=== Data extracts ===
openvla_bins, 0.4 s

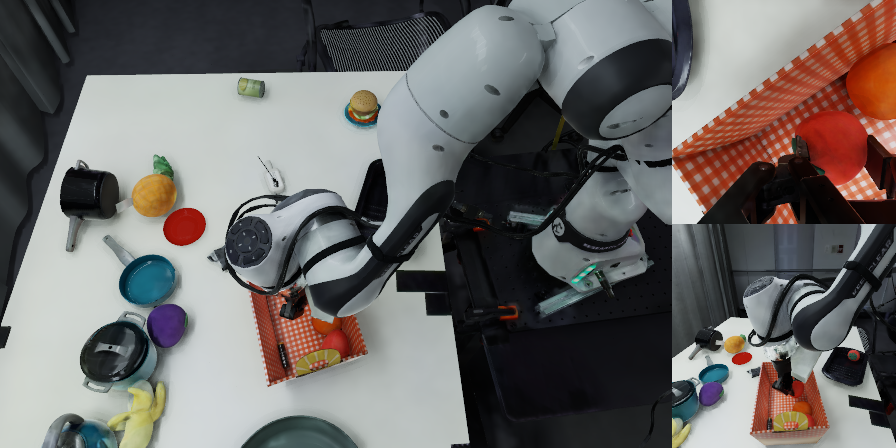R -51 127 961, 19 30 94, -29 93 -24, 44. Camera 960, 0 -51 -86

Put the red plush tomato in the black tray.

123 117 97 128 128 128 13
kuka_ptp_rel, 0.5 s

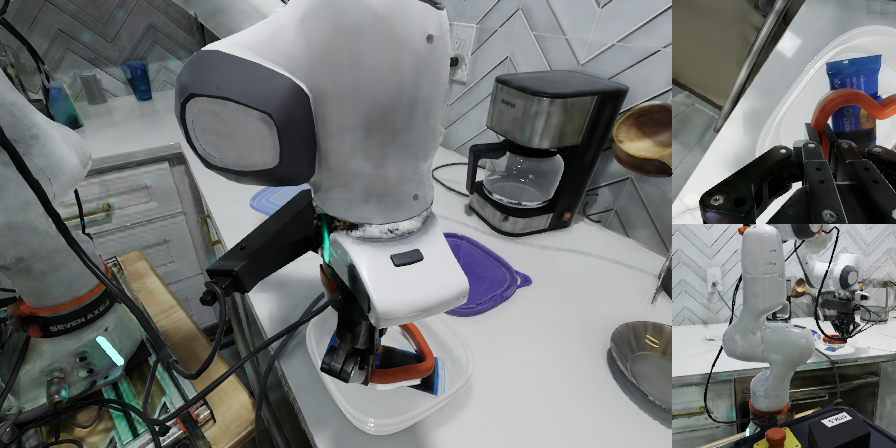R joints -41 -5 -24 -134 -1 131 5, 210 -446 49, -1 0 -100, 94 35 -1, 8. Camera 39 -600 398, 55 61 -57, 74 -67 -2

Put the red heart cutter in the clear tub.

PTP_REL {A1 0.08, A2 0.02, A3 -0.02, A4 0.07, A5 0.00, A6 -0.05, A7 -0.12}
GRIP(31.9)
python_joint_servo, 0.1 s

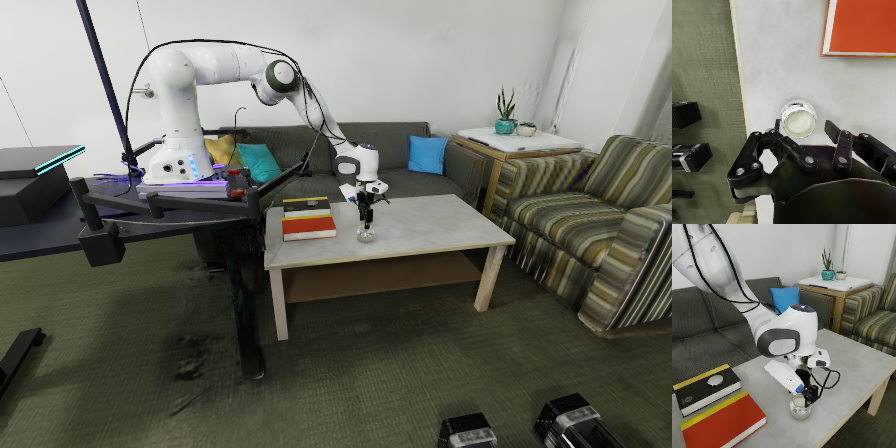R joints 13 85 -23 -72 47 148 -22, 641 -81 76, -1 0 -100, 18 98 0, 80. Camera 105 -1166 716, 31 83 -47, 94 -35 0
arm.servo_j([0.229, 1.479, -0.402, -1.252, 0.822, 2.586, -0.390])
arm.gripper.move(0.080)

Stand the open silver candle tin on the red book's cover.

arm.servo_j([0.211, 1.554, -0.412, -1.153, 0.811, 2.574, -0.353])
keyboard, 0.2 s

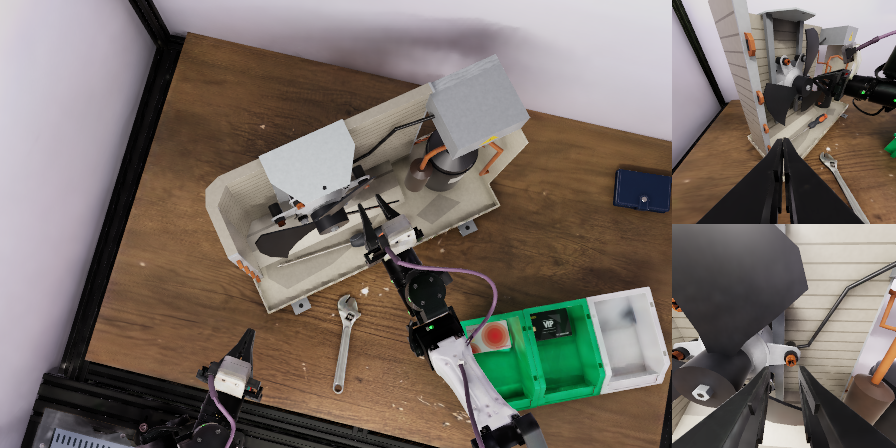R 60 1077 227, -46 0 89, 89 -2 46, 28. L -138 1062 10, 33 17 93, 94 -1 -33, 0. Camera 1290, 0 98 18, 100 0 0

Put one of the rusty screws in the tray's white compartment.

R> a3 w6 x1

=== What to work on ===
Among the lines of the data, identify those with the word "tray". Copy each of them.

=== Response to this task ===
Put the red plush tomato in the black tray.
Put one of the rusty screws in the tray's white compartment.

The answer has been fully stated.